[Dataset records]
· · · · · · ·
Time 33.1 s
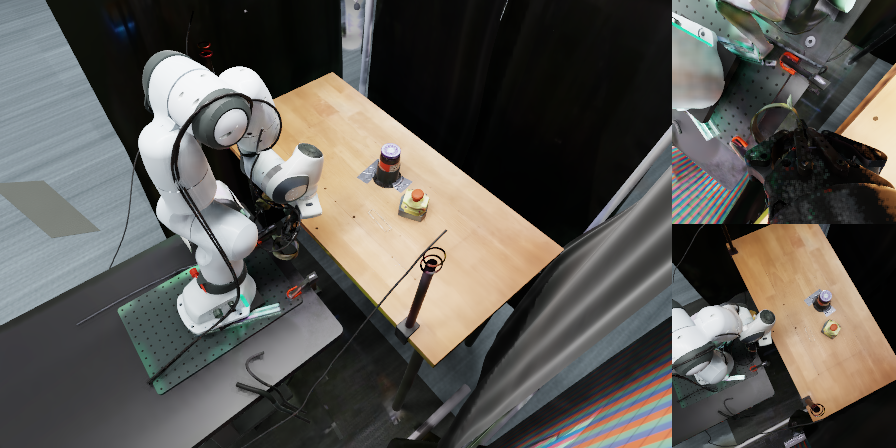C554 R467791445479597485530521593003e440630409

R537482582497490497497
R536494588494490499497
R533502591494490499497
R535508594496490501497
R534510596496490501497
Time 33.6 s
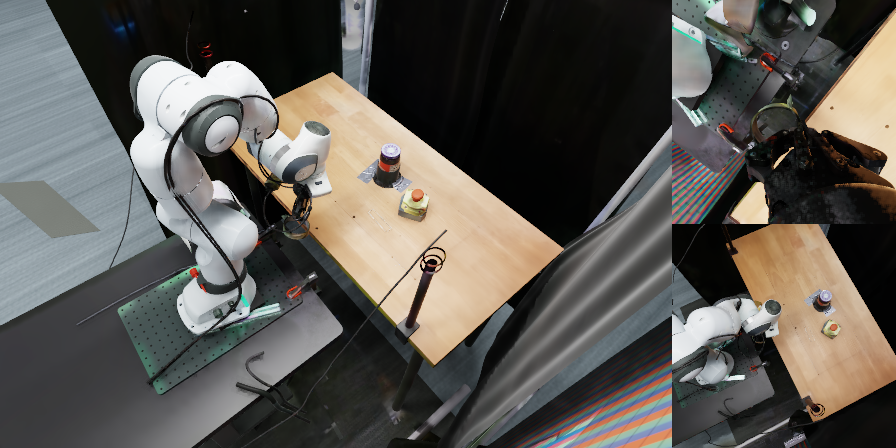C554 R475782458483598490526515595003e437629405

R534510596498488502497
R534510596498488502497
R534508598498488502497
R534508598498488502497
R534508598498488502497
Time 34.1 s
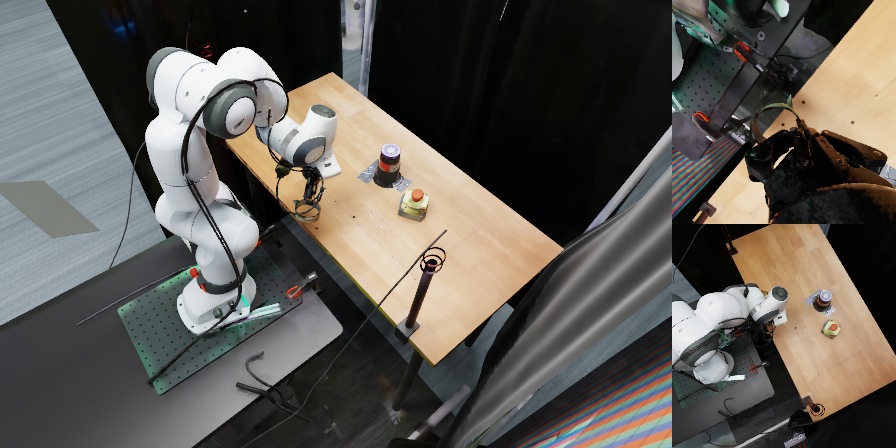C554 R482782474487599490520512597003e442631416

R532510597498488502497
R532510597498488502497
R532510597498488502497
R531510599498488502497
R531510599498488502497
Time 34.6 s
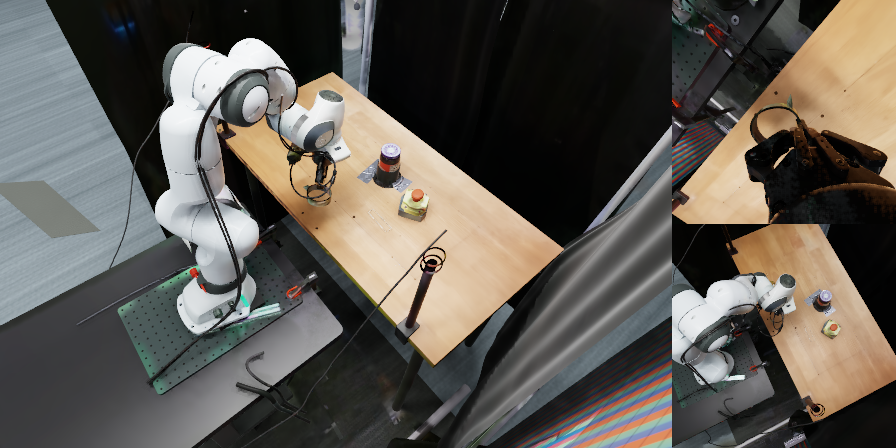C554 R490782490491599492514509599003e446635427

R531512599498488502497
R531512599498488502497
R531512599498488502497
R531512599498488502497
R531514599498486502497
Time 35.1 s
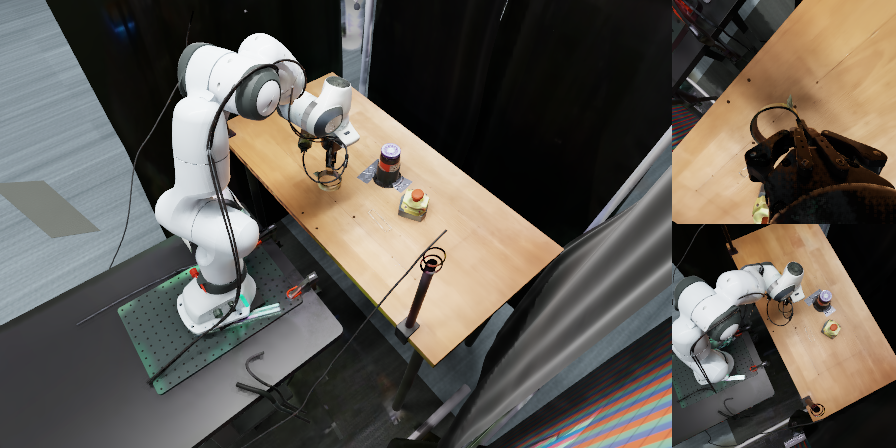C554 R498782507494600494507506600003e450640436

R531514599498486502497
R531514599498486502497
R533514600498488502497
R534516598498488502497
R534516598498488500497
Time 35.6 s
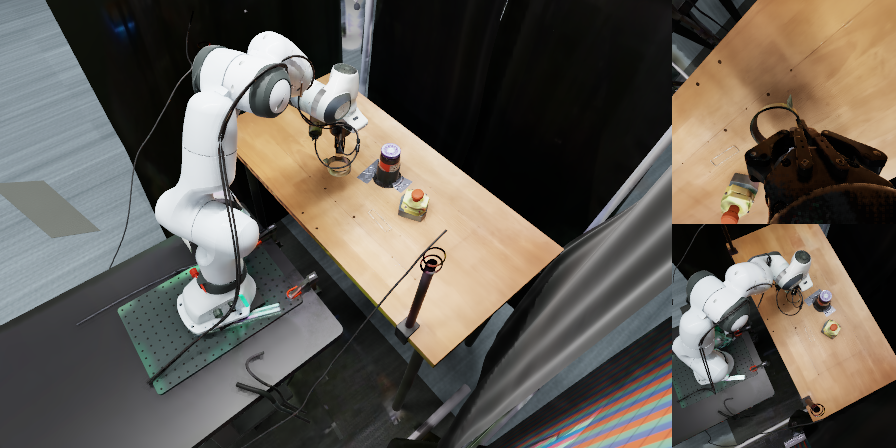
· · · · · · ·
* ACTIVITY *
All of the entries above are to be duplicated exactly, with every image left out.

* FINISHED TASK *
Time 33.1 s
C554 R467791445479597485530521593003e440630409

R537482582497490497497
R536494588494490499497
R533502591494490499497
R535508594496490501497
R534510596496490501497
Time 33.6 s
C554 R475782458483598490526515595003e437629405

R534510596498488502497
R534510596498488502497
R534508598498488502497
R534508598498488502497
R534508598498488502497
Time 34.1 s
C554 R482782474487599490520512597003e442631416

R532510597498488502497
R532510597498488502497
R532510597498488502497
R531510599498488502497
R531510599498488502497
Time 34.6 s
C554 R490782490491599492514509599003e446635427

R531512599498488502497
R531512599498488502497
R531512599498488502497
R531512599498488502497
R531514599498486502497
Time 35.1 s
C554 R498782507494600494507506600003e450640436

R531514599498486502497
R531514599498486502497
R533514600498488502497
R534516598498488502497
R534516598498488500497
Time 35.6 s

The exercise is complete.